La cinta no evade toda clase de clichés y se regodea en el estilo ya anacrónico de la película de Carpenter y es por esto que falla en la forma, pero, producto de su tiempo (nunca mejor dicho, al ser ya la más taquillera de toda la “saga” Halloween) hace del personaje de Laurie casi una súper heroína, increíble, inmune a los golpes y caídas desde un segundo piso, a la par de su indestructible y sangriento enemigo, idea que amenaza con convertir la película en un filme políticamente correcto. ¿Qué estamos viendo, una cinta Slasher o una de violación y venganza al estilo de “Thriller: Una película cruel” (Bo Arne Vibenius, 1973)? ¿En qué momento Laurie Strode se convirtió en Sarah Connor? ¿Y por qué seguir a Allyson al bosque, sólo para que esta se encuentre con los maniquíes sobre los cuales su traumatizada abuela practica el tiro, y grite en medio de los árboles, y nada más, mientras Michael deambula en la casa? ¿Y el suspenso? La película no se decide por alguno de estos géneros y se vuelve un batiburrillo de argumentos mal mezclados y mal aprovechados en una coctelera agujereada. 

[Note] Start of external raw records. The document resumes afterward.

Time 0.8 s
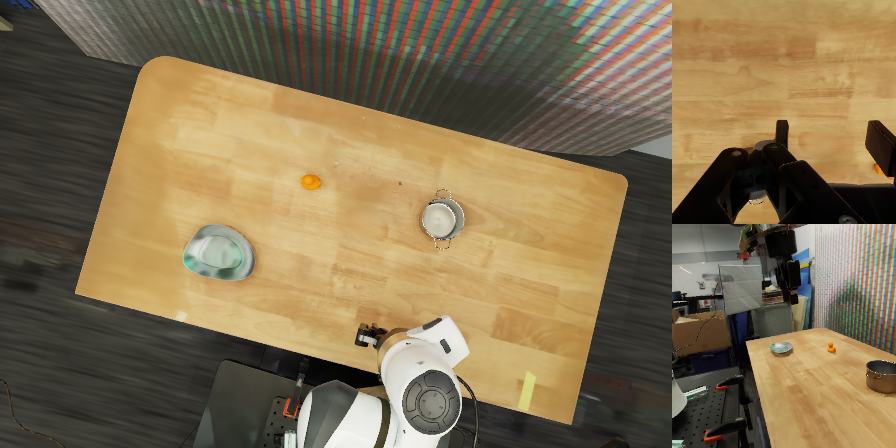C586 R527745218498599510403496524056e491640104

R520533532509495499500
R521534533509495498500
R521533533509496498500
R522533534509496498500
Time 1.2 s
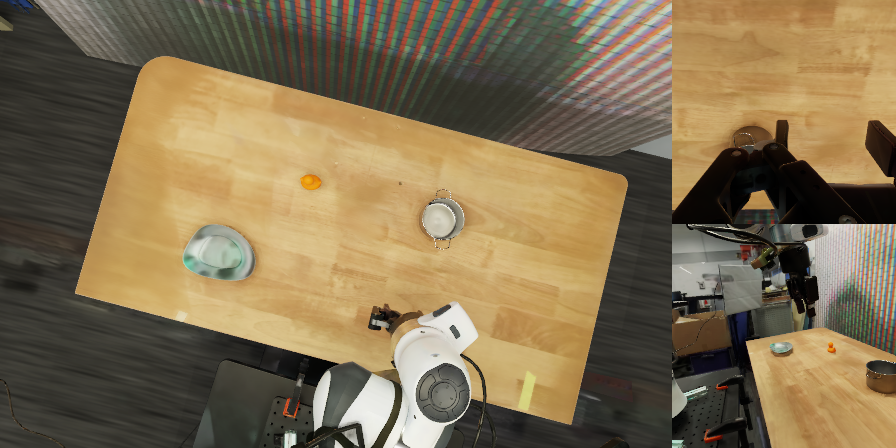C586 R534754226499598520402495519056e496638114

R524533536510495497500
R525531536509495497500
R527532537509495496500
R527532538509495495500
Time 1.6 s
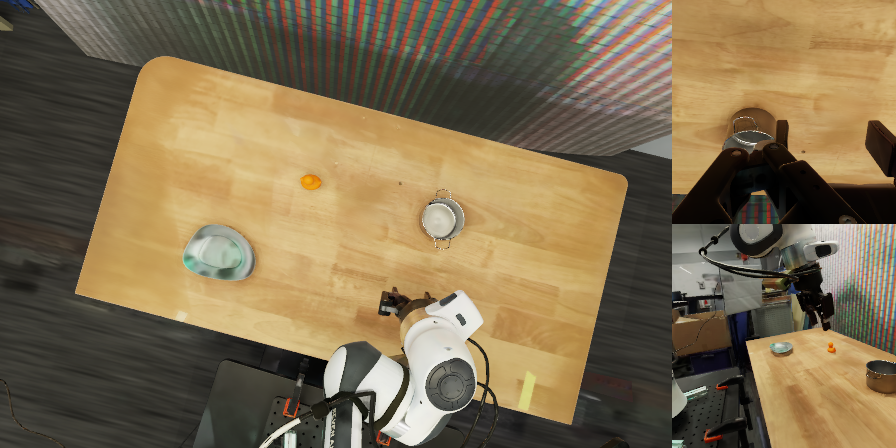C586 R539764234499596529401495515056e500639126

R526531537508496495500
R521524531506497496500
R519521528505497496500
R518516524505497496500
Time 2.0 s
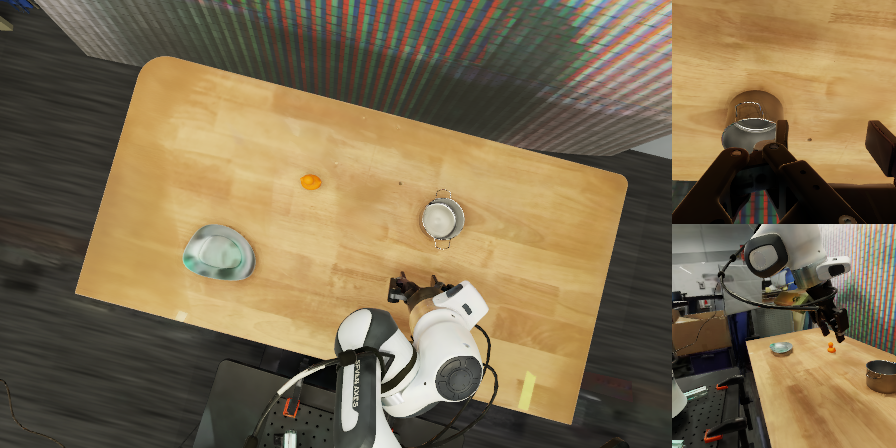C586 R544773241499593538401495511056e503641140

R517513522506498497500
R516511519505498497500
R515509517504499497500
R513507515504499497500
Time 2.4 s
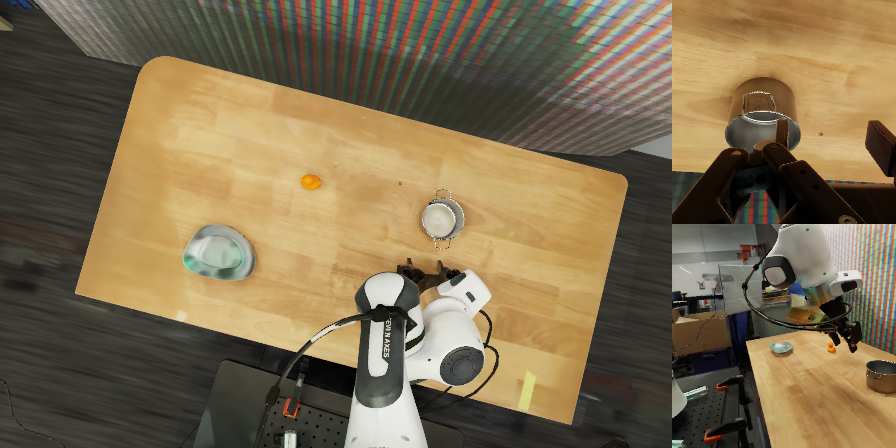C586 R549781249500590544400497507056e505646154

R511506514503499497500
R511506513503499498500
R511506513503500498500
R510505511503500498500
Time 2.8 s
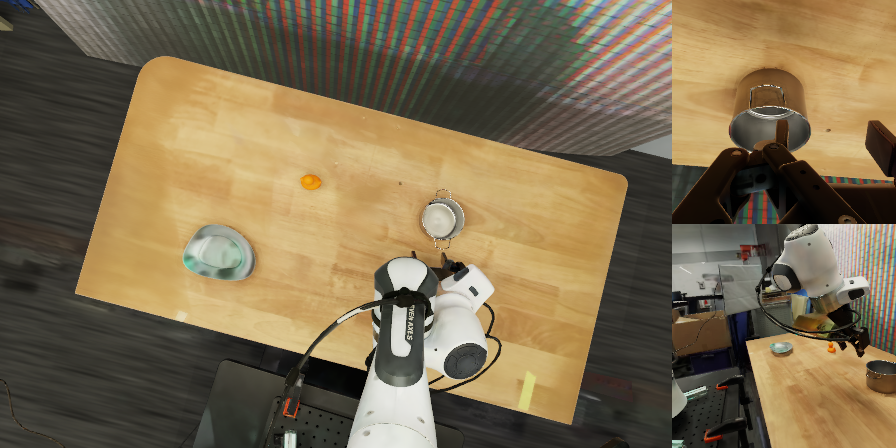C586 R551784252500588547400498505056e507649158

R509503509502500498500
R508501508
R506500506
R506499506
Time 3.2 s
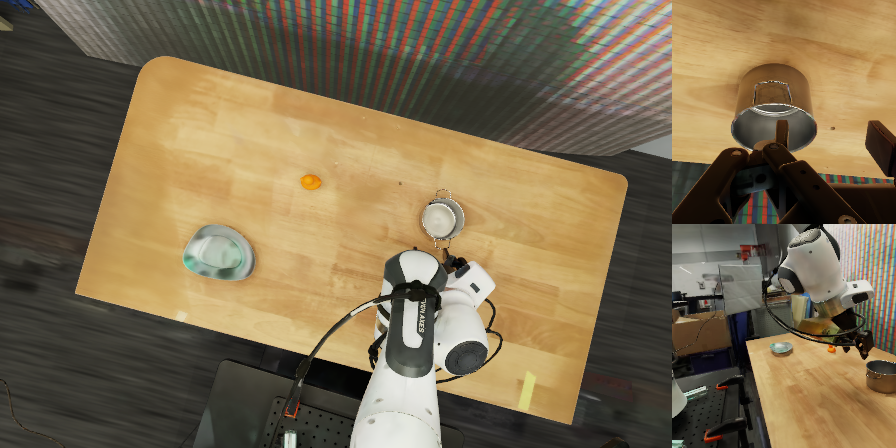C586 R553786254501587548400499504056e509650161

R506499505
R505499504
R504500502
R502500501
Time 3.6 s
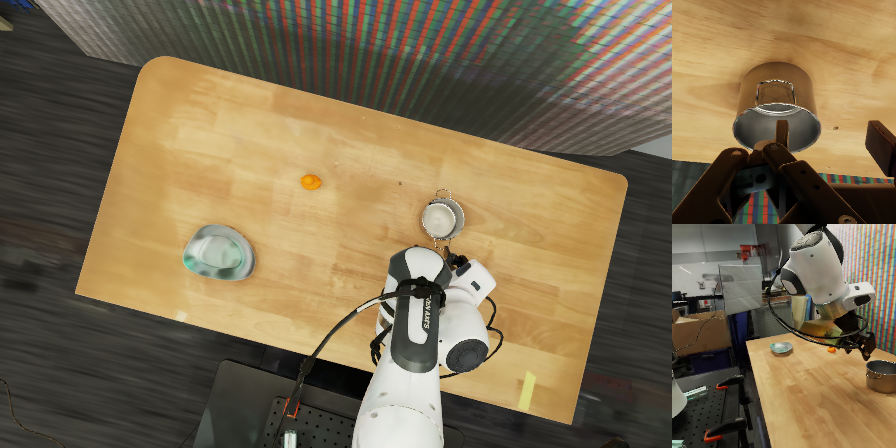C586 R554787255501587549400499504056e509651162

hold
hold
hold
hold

Al contrario que hace cuarenta años, aquí el personaje perdedor, que inevitablemente caerá víctima del cuchillo, será un chico Óscar (Drew Scheid) quien, a través de una frase (“¿No fue su hermano el que asesinó a  todas esas niñeras?” “No. Él no era su hermano, eso es algo que la gente inventó”), también servirá para borrar de un plumazo el parentesco que se había planteado que existía entre Laurie y Michael en alguna película anterior de la saga, que los relacionaba como hermanos. 

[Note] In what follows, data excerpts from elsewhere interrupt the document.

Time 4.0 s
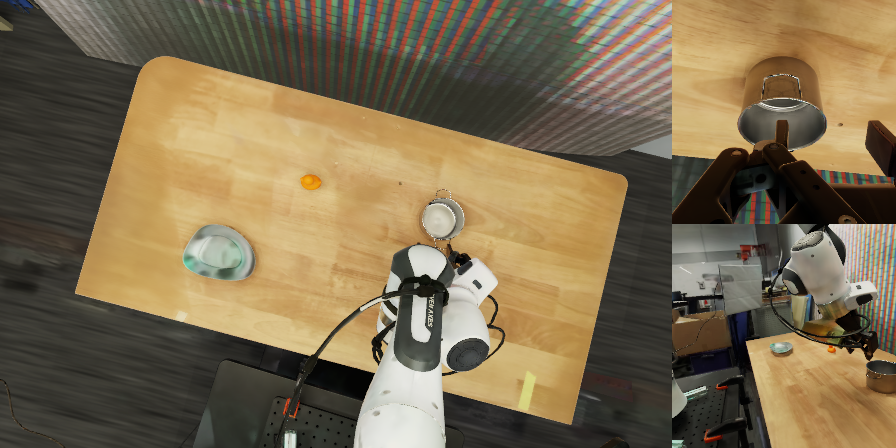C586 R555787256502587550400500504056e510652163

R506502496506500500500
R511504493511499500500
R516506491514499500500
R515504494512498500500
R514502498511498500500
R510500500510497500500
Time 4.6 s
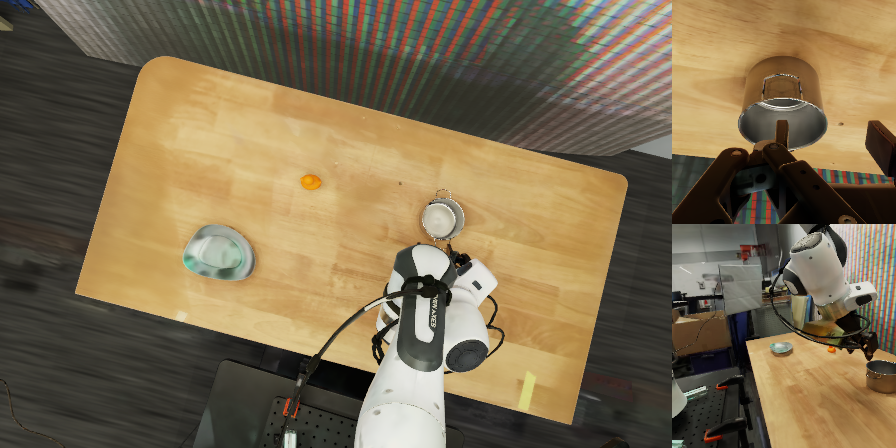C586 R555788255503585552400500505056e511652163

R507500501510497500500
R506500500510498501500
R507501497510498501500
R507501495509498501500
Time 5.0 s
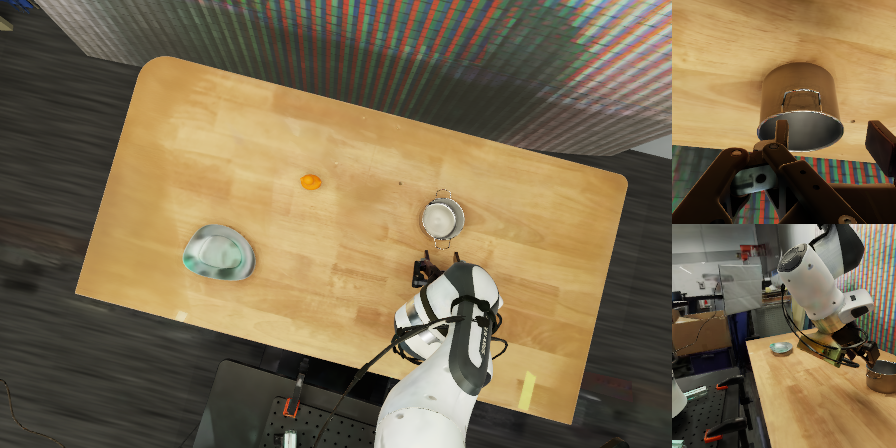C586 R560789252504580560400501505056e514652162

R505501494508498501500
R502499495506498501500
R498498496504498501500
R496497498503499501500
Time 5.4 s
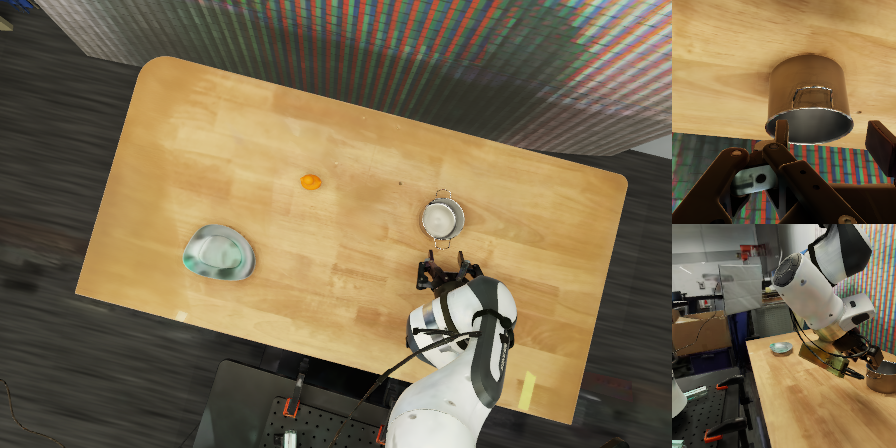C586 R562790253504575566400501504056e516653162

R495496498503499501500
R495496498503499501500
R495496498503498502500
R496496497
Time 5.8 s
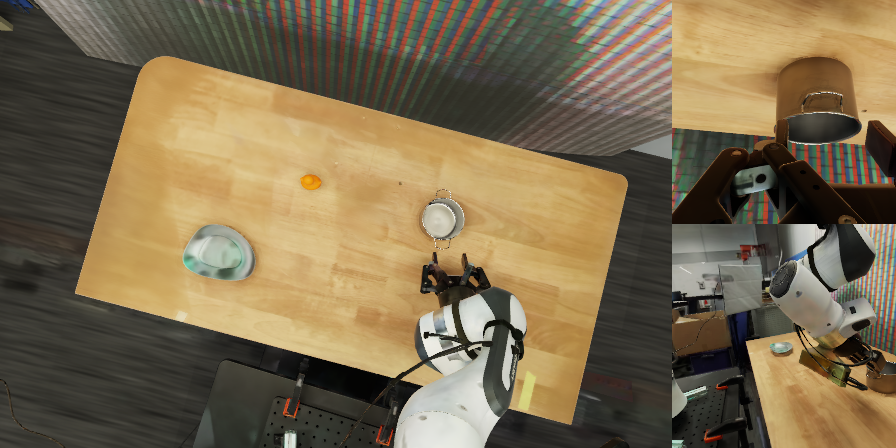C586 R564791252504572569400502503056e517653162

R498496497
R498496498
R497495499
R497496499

Si el público de los años setenta se regodeó, y estilizó en su gusto, por las cada vez más cruentas muertes presentes en el género gore, al grado que este se decantó por tramas más oníricas y extravagantes, hasta el que se considera el último gran título del género, “Campamento sangriento” (Sleepaway Camp, Robert Hiltzik, 1983) con su extrañísimo final en el que se descubre que la muchacha asesina es, en realidad, un chico, en una de las escenas más perturbadoras de este tipo de cine (la “chica” desnuda, mostrando genitales masculinos) y alcanzó el paroxismo de la sangre y la destrucción de lo corpóreo con “Mal gusto” (Bad Taste, 1987) de Peter Jackson, la película de Gordon Green resulta bastante parca y recatada (al parecer esta era la intención de sus realizadores) al momento de presentar los asesinatos (la manera de matar por parte de Myers), y falla igualmente al presentar aquella supuesta denuncia de la juventud descocada, con alguna líneas de dialogo que aluden, como de pasada, a disfrutar de una noche de sexo y drogas, sin ir más allá. El presente, se diría, ha aceptado como algo normal el sexo, las drogas y la diversión.

Pálido homenaje a Carpenter (suena en su banda sonora el tema simple, básico, que creara para su propia película y la escena de Allyson en la escuela empalma con la de su abuela Laurie, en el filme de Carpenter, mientras ambas estudian, en la distancia de cuarenta años, los conceptos de destino de Samuels y Costaine) y a los fans de la franquicia, que también ha hecho gritar al espectador Milennial que, tal vez, ignora la historia y los títulos más relevantes del género, demostrando la eficacia del cliché en el público y cómo este tiende a olvidar lo ya hecho.

“Halloween” es un filme que se sustenta en la nostalgia, aunque la nostalgia no sea suficiente para construir una mejor historia y, por esto mismo, una mejor película.         
             

 

Por Pedro Paunero

Pedro Paunero. Tuxpan, Veracruz, 1973. Cuentista, novelista, ensayista y crítico de cine. Pionero del Steampunk y Weird West. Colabora con diversos medios nacionales e internacionales. Votante extranjero de los Golden Globe Awards desde 2022.